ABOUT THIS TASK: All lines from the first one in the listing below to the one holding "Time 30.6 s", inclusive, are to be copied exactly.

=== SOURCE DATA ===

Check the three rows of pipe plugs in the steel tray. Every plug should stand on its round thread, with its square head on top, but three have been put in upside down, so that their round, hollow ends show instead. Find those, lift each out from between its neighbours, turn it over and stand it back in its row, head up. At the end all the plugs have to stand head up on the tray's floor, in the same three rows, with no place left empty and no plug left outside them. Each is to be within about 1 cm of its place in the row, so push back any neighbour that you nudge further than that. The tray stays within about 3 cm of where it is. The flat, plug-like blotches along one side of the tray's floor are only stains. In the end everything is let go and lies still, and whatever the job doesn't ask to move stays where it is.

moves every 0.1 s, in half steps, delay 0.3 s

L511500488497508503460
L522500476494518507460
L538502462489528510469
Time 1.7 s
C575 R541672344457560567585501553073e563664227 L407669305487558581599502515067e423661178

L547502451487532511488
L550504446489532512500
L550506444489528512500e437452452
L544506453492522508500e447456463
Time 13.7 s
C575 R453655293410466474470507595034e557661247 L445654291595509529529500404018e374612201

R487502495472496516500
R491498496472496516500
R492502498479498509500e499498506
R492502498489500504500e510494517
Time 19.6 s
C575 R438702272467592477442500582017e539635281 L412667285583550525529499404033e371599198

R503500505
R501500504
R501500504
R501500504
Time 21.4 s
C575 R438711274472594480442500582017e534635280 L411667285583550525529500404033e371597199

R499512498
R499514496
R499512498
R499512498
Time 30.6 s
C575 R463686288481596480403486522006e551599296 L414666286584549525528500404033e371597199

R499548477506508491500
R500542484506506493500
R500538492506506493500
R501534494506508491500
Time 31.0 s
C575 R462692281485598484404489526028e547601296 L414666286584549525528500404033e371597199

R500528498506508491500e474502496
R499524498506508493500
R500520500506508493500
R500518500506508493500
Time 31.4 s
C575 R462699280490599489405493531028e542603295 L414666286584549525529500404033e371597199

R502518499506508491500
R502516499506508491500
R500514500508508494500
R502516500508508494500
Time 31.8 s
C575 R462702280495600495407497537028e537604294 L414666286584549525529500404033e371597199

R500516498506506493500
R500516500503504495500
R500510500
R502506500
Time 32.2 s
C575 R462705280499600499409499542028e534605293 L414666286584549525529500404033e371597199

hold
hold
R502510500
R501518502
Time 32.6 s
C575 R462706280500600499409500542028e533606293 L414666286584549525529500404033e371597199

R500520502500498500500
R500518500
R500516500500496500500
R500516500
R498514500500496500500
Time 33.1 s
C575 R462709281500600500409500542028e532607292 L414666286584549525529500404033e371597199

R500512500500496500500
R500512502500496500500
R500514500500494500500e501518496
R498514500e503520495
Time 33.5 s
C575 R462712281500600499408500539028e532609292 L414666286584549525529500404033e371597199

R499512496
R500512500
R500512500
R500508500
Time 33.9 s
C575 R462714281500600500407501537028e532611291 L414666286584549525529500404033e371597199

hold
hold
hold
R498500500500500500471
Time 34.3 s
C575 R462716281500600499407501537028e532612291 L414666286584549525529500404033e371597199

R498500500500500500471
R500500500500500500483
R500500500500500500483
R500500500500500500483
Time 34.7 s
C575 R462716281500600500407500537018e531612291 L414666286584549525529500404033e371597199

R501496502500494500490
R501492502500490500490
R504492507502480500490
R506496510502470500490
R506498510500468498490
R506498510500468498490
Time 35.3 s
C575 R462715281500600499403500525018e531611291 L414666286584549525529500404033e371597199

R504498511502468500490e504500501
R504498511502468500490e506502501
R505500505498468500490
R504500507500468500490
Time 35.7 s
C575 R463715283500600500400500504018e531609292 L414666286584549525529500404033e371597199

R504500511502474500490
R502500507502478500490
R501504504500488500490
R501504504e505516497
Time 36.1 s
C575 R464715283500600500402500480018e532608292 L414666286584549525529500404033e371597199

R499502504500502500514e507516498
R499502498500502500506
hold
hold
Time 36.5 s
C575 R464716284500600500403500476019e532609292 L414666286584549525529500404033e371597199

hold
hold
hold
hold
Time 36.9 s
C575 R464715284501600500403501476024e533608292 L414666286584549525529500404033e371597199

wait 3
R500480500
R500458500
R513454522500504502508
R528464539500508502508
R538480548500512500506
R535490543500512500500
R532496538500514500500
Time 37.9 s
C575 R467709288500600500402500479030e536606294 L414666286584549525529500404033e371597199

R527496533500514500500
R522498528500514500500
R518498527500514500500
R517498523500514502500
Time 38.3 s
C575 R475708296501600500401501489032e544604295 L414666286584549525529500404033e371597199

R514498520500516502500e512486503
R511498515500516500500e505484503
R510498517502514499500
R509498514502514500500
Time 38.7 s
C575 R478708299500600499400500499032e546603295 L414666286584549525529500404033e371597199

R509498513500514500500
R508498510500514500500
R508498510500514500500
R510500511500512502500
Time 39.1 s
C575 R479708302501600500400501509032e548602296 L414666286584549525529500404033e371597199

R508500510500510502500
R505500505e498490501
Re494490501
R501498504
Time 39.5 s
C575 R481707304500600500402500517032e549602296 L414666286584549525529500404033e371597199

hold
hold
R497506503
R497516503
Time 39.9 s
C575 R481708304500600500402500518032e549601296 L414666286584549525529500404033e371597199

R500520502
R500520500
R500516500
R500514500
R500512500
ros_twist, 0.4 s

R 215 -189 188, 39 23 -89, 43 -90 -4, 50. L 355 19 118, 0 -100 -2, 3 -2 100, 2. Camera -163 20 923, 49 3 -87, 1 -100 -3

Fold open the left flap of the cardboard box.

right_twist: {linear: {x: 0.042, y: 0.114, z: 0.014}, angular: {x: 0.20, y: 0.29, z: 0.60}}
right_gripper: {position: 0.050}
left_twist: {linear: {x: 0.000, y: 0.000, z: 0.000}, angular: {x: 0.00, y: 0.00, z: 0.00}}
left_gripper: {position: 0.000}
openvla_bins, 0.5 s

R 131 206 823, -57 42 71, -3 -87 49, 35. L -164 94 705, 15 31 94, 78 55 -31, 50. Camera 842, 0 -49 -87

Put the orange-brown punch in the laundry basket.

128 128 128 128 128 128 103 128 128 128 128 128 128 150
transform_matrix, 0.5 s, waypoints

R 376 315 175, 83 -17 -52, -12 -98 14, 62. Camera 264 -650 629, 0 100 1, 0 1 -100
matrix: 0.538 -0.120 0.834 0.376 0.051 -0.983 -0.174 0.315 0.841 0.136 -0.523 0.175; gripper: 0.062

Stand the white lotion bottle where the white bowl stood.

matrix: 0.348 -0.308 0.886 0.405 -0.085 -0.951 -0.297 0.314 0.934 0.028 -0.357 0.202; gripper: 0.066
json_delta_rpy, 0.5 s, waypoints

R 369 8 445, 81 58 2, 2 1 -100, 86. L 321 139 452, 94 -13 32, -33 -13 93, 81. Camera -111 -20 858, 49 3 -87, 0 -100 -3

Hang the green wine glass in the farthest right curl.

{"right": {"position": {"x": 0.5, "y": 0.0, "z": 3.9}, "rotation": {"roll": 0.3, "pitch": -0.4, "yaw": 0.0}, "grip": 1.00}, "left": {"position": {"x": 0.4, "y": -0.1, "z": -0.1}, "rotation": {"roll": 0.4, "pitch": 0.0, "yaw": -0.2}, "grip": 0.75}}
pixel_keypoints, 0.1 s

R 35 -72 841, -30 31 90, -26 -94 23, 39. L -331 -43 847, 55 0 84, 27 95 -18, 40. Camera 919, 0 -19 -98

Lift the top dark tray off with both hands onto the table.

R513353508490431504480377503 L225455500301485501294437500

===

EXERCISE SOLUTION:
Check the three rows of pipe plugs in the steel tray. Every plug should stand on its round thread, with its square head on top, but three have been put in upside down, so that their round, hollow ends show instead. Find those, lift each out from between its neighbours, turn it over and stand it back in its row, head up. At the end all the plugs have to stand head up on the tray's floor, in the same three rows, with no place left empty and no plug left outside them. Each is to be within about 1 cm of its place in the row, so push back any neighbour that you nudge further than that. The tray stays within about 3 cm of where it is. The flat, plug-like blotches along one side of the tray's floor are only stains. In the end everything is let go and lies still, and whatever the job doesn't ask to move stays where it is.

moves every 0.1 s, in half steps, delay 0.3 s

L511500488497508503460
L522500476494518507460
L538502462489528510469
Time 1.7 s
C575 R541672344457560567585501553073e563664227 L407669305487558581599502515067e423661178

L547502451487532511488
L550504446489532512500
L550506444489528512500e437452452
L544506453492522508500e447456463
Time 13.7 s
C575 R453655293410466474470507595034e557661247 L445654291595509529529500404018e374612201

R487502495472496516500
R491498496472496516500
R492502498479498509500e499498506
R492502498489500504500e510494517
Time 19.6 s
C575 R438702272467592477442500582017e539635281 L412667285583550525529499404033e371599198

R503500505
R501500504
R501500504
R501500504
Time 21.4 s
C575 R438711274472594480442500582017e534635280 L411667285583550525529500404033e371597199

R499512498
R499514496
R499512498
R499512498
Time 30.6 s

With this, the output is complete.